Beberapa minggu ini, di Jawa telah memasuki musim kemarau walaupun di wilayah Sumatera, Kalimantan, Sulawesi dan beberapa daerah masih turun hujan dan terjadi banjir. Udara terasa dingin di malam hari dan panas di siang hari. Tumbuhan mulai meranggas. Debu beterbangan ke mana-mana. 

Siang menjelang sore ini kulihat mendung menggelayut di langit.
"Alhamdulillah, mendung. Ya Allloh, turunkan hujan yang deras," kataku.
"Jangan lah," sanggah temanku.
"Eh kenapa? Tanah sudah kering, tanaman layu, debu beterbangan," kataku
"Genteng rumahku pecah. Belum kuganti,"
"Wah, repot nih. Makanya segera diganti," suruhku.
"Kalau sudah sampai rumah rasanya capek. Jadi malas mau ngapa-ngapain. Termasuk mengganti genteng pecah," jelasnya.
"Wah payah," kataku
"Ya Alloh jangan hujan dulu ya Alloh. Nunggu genteng rumahku kuganti," kata temanku.
"Iya tapi kapan mau diganti? Kalau begini, jadi repot. Dah sana segera pulang untuk mengganti genteng. Itu sudah mendung. Mau hujan," lanjutku

"Ya Alloh jangan hujan ya Alloh," sergahnya kembali.

Aku geleng-geleng kepala. Agak gemas juga. Tapi aku tetap pada pendirianku untuk tetap berdoa minta hujan.

"Ya Alloh berilah kami hujan," kataku cukup dalam hati.

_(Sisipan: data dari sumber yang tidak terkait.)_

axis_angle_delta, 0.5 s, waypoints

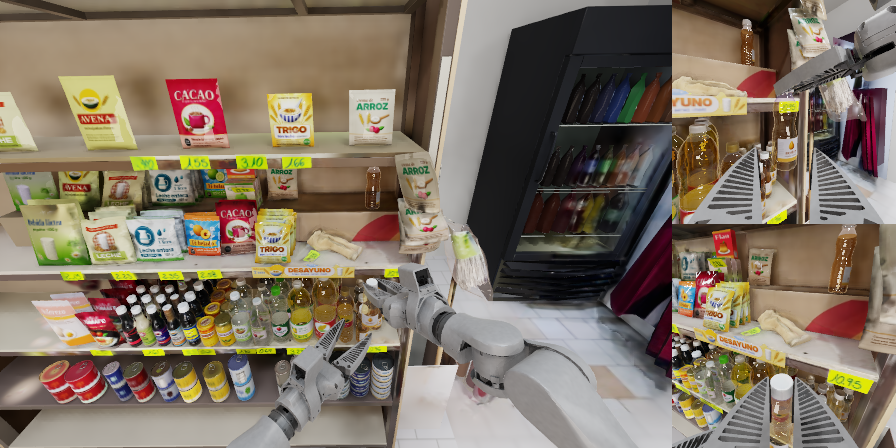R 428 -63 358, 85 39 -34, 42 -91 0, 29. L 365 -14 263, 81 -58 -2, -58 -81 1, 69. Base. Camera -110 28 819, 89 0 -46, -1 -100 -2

(Sampai tulisan ini kuupload belum juga turun hujan. Mudah-mudahan kawanku segera mengganti genteng rumahnya supaya doanya kompak.)

Senin, 03 Agustus 2020

DUA BUAH KOIN LIMA RATUSAN


Sudah langganan, setiap minggu sore Mba penjual yakult datang ke rumahku. Biasanya anakku yang menemuinya dan menyelesaikan urusan. Tapi kali ini, anakku sedang main entah kemana dan kebetulan aku sedang duduk santai di teras. Berseragam khas merah putih dan ranjang khas di belakang motornya, kali ini dia mengajak anaknya yang berumur kira-kira 4 tahun.

"Tiga mba," kataku.

Mba penjual itu mengambilkan tiga pak yakult dari ranjang, sementara anaknya tetap berdiri di motor maticnya yang distandar, dan aku masuk ke rumah untuk mengambil uang.
Kubawa lembaran lima puluh ribu dan kusodorkan ke mba penjual.

"Permisi Bapak," sapa mas pengamen yang tiba-tiba datang sambil mulai memetik gitar. "Jreengg."

Kubiarkan dulu mas pengamen menyanyikan lagu karena urusanku dengan mba penjual yakult belum selesai. Ternyata sebelum memberikan kembalian kepadaku, mba penjual yakult terlebih dahulu mengambil dua buah koin lima ratusan dari tasnya dan diserahkan kepada mas pengamen.

"Maturnuwun," kata mas pengamen sambil berlalu pergi. Ternyata mas pengamen mendekati anak mba penjual yakult yang berdiri di atas motor dan menyerahkan dua buah koin lima ratusan yang diterima dari ibunya. Aku memperhatikan dengan seksama. Rupanya mas pengamen tak mau dibayar karena belum menyanyi. Aku memakluminya. Biasanya juga seperti itu. Setiap mengamen di rumahku, dia tak mau menerima uang sebelum lagunya habis.

Setelah selesai urusannya denganku, mba penjual yakult permisi dan kembali ke motornya.

"Bu, ini," kata anaknya sambil menyodorkan dua koin lima ratusan kepada ibunya.
"Ini uang dari mana?" tanya ibunya kaget.
"Dari omnya," jawab anaknya.
"Om siapa?" tanya ibunya lagi
"Om tadi,"

Aku memperhatikan ibu anak ini berbicara. Aku ingin menyampaikan kejadian sebenarnya, namun sang ibu salah tingkah ketika melihatku memperhatikannya. Seakan tak mau urusan rumah tangganya kucampuri , dia tersenyum dan nampak agak kikuk kepadaku dan permisi.

"Monggo Pak. Terima kasih," kata mba penjual yakult sambil menarik gas motornya dan meninggalkan rumahku.

Setelah mereka berdua meninggalkan rumahku, aku hanya bisa tersenyum kecut.
"Biarlah dua buah koin lima ratusan itu menjadi permasalahan mereka berdua. Semoga bisa diselesaikan dengan baik-baik," kataku dalam hati.